The course is 1475 yards (1349 metres) in length, making it the third longest course used in the British Hill Climb Championship. It contains an unusual downhill section fairly early in its layout. The hill record of 41.76 seconds was set by Wallace Menzies on 26 September 2021.

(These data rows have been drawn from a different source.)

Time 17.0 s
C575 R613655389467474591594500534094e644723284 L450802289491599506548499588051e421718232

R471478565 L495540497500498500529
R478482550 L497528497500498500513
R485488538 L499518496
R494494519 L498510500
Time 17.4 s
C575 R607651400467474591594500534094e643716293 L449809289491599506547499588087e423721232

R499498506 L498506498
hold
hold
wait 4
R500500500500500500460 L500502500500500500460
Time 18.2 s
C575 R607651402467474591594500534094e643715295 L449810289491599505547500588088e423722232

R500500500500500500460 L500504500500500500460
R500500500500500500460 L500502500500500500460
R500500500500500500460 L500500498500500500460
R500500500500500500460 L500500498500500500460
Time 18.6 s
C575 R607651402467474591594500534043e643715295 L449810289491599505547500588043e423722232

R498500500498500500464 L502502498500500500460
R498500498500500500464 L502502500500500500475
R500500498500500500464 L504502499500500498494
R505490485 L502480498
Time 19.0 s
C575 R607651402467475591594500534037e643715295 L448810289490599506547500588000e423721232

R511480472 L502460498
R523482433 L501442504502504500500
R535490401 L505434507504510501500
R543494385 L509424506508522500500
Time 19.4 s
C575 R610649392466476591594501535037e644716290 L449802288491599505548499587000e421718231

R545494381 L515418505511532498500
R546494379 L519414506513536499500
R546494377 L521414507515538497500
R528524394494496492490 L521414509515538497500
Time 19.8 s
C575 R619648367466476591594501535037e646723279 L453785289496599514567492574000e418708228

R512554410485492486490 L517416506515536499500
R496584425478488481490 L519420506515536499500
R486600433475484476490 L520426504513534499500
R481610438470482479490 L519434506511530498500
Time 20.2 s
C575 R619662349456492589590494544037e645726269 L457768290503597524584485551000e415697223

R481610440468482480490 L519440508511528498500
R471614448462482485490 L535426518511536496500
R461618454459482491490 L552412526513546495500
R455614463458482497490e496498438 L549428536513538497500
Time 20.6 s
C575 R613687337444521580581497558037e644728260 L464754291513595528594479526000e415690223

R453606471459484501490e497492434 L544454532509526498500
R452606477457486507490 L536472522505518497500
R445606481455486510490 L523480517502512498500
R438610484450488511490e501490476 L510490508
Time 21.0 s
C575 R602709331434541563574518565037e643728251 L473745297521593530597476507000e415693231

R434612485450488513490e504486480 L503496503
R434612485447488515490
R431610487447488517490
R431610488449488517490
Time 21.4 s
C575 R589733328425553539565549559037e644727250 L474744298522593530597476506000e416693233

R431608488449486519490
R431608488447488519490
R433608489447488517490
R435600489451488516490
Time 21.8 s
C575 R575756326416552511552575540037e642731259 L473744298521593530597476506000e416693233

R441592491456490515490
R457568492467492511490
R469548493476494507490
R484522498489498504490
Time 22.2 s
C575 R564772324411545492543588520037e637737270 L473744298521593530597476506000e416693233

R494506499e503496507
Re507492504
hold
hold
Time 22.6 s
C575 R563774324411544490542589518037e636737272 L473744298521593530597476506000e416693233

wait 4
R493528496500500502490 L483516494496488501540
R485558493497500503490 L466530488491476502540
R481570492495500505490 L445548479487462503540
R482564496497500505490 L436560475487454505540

==Loton Park Hill Climb past winners==

| Year | Driver | Vehicle | Time | Notes |
| 1960 |  |  |  | Sept 3. |
| 1961 | M. Hatton | Cooper 1,100 c.c. | 35.68 sec |  |
| M. Hatton | Cooper | 33.95 sec R | July 22. |
| 1963 | Round 1 : Tony Marsh | Marsh-Climax 1½-litre S/C | 37.03 sec | April 27, lengthened 900-yard course. |
| 1964 | Round 1 : Peter Westbury | Ferguson-Climax P99 2½-litre | 35.56 sec | April 25/26. |
| 1965 | Round 1 : Tony Marsh | Marsh-Special Oldsmobile |  |  |
| 1967 | Round 1 : Bryan Eccles | Brabham BT18-Oldsmobile V8 |  |  |
| 1968 |  |  |  | Sept 1. |
| 1969 | Round 1 : David Hepworth | Hepworth FF |  |  |
| 1973 | Round 1 : Sir Nicholas Williamson | Marlyn 712-DFV |  |  |
| Roy Lane | McLaren M14D | 54.72 sec R |  |
| 1979 | Martyn Griffiths | Pilbeam MP40 2.2-litre | 50.81 sec R | July 1. |
| 2006 | Round 1 : Scott Moran | Gould-NME GR61X 3.5-litre | 46.54 sec | April 7. |
| Round 2 : Roger Moran | Gould-NME GR61X 3.5-litre | 46.34 sec |
| Round 13 : Scott Moran | Gould-NME GR61X 3.5-litre | 45.94 sec | June 11. |
| Round 14 : Martin Groves | Gould-NME GR55 | 45.45 sec |
| 2009 | Round 13 : Scott Moran | Gould-NME GR61X 3.5-litre | 44.72 sec | June 13–14. |
| Round 14 : Scott Moran | Gould-NME GR61X 3.5-litre | 44.78 sec |
| 2010 | Round 9 : Roger Moran | Gould-NME GR61X 3.5-litre | 45.36 sec | June 13. |
| Round 10 : Trevor Willis | OMS-Powertec 2.8-litre | 58.72 sec |
| Round 33 : Scott Moran | Gould-NME GR61X 3.5-litre | 44.62 sec FTD | Sept 26. |
| Round 34 : Martin Groves | Gould-NME GR55B 3.5-litre | 44.73 sec |

Key: R = Course Record; FTD = Fastest Time of the Day; S/C = Supercharged.